Cancer and Boundaries: What the Compass Told Me

Everyone has their orbits, their ranges of motion, their finite, functional horizon between the sun’s rise and fall. Before cancer, these were self-evident; I had no need to articulate them. My body had a momentum that fit the workaday arc of most people my age, and then some: I ran 5 and 10k races, worked out, gardened and wrote, all while maintaining a full-time job and a home. These were facts.

Once cancer entered my life, the ranges and orbits changed. I find myself wanting to find a finite word for those changes here, such as “narrowed,” or “were reduced,” or “became limited,” because in one sense those “reductions” in abilities were physical bricks. Truths.
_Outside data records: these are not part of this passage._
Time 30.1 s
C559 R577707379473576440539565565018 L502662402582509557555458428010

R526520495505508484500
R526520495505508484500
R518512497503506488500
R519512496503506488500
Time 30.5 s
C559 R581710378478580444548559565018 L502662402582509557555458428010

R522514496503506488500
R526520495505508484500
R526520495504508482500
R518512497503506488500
A gash where my breast used to be. My new swollen, compressed arm.

But words implying reduction aren’t entirely accurate either. I say this because reduction implies permanence and certitude. A “reduction in abilities” doesn’t encompass the sudden surfacing of a kind of necessary attentiveness to the body, which is always in flux, always changing. And the cancer body becomes amoebic in its illness: cells die and return, fears resurface, hair grows and falls, skin tenders after sutures and heals, muscles stiffen and restretch, and the mind learns a new vocabulary of being. “Scan” is no longer about the landscape outside; the word beams inward, searching for malignance. “How are you?” is no longer innocuous and quotidien; laden with the weight of mortality, the phrase becomes a question of life itself. How long will you live? What is happening in your body? How frightened should I, the asker, be? There is such freight with the language. A kind of lightness has been lost.

And so, who am I in this new body? Where do I go? Bewildered in some desert, then a city, then a bed, then a corridor – who? Where? What?
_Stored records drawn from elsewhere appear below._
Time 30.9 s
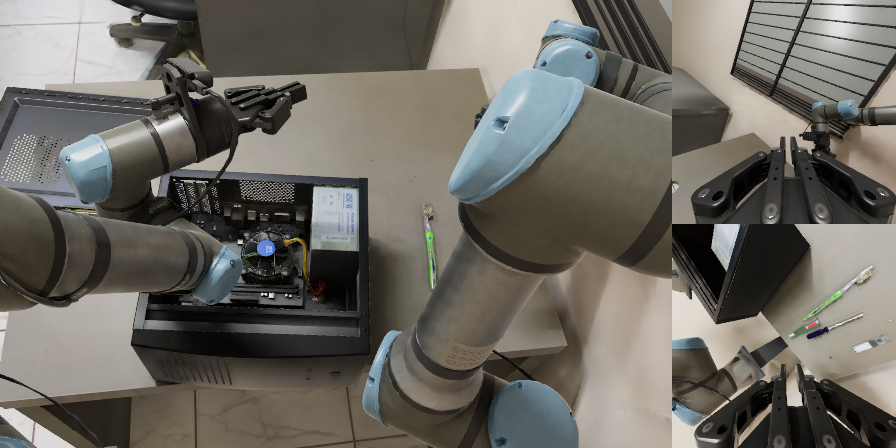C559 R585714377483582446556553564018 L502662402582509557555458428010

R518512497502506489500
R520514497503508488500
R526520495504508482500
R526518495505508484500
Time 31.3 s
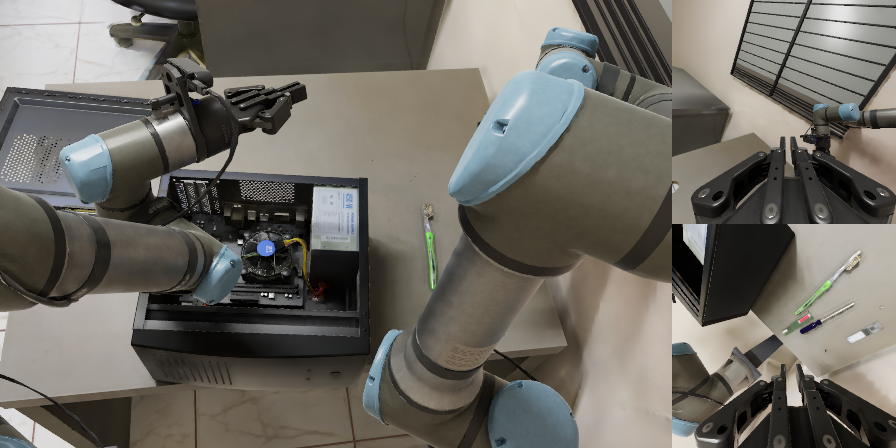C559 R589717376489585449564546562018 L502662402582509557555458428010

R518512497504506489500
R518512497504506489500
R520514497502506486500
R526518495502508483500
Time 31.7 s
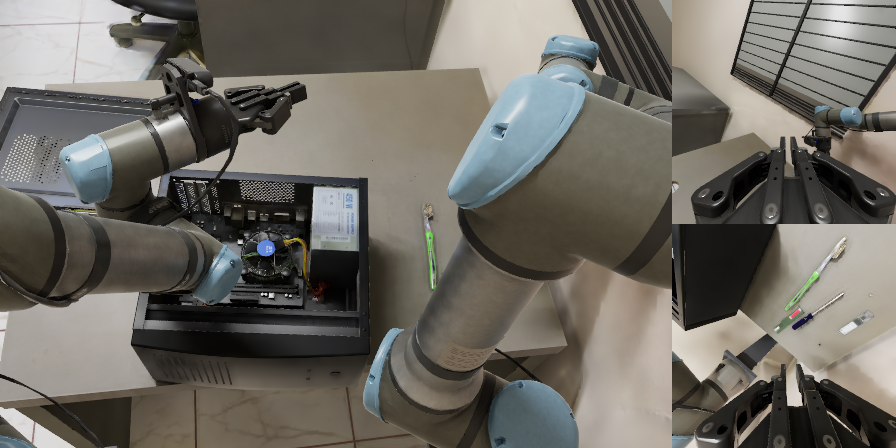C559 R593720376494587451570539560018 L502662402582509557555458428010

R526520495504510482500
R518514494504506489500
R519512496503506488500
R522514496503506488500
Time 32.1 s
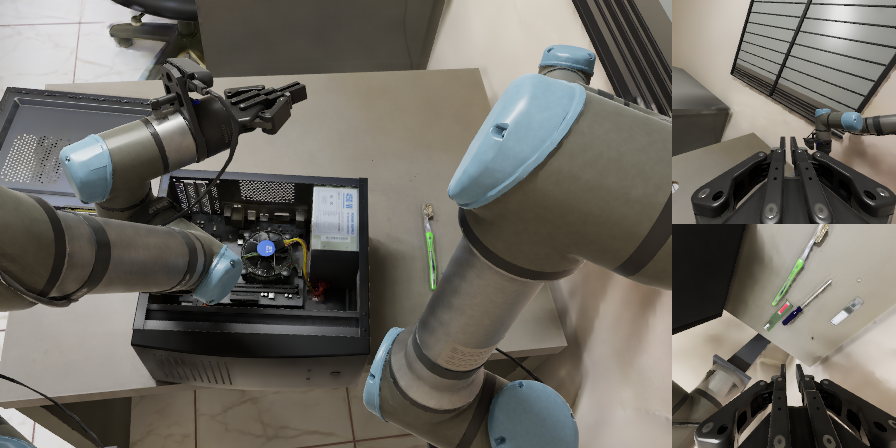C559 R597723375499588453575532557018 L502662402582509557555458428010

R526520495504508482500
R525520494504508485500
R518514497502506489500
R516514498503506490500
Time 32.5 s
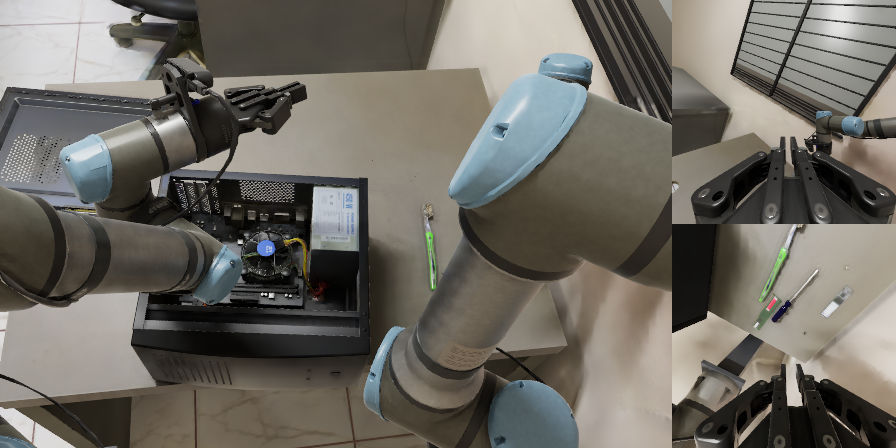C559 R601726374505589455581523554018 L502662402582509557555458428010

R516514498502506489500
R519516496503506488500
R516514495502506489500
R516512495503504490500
One metaphor helps me now: the compass. It is astral in the sense of earth-only, grounded here and then here. It is a traveling re-orienter. To consult it means to know where the one thing is, which is “direction,” which is not a destination per se – for the cancer patient, true north, or “health” is an implied and ongoing possibility. Some of us are further from this than others. And some must close their eyes, rest, and stop.

The particulars:  My body is changing, not for the better. My tumor markers have increased, and despite eating and eating, I can’t gain weight. I get so very tired. Restless legs torture me in the evenings, and scans are coming up. Like the compass, the general sense must reground in the particular and its details. I am here now, and I consult and consult the gravity below. In my hand is a small circle. Not much else is known.

 

person holding compass
Photo by Valentin Antonucci on Pexels.com

 

 

 

9 thoughts on “Cancer and Boundaries: What the Compass Told Me”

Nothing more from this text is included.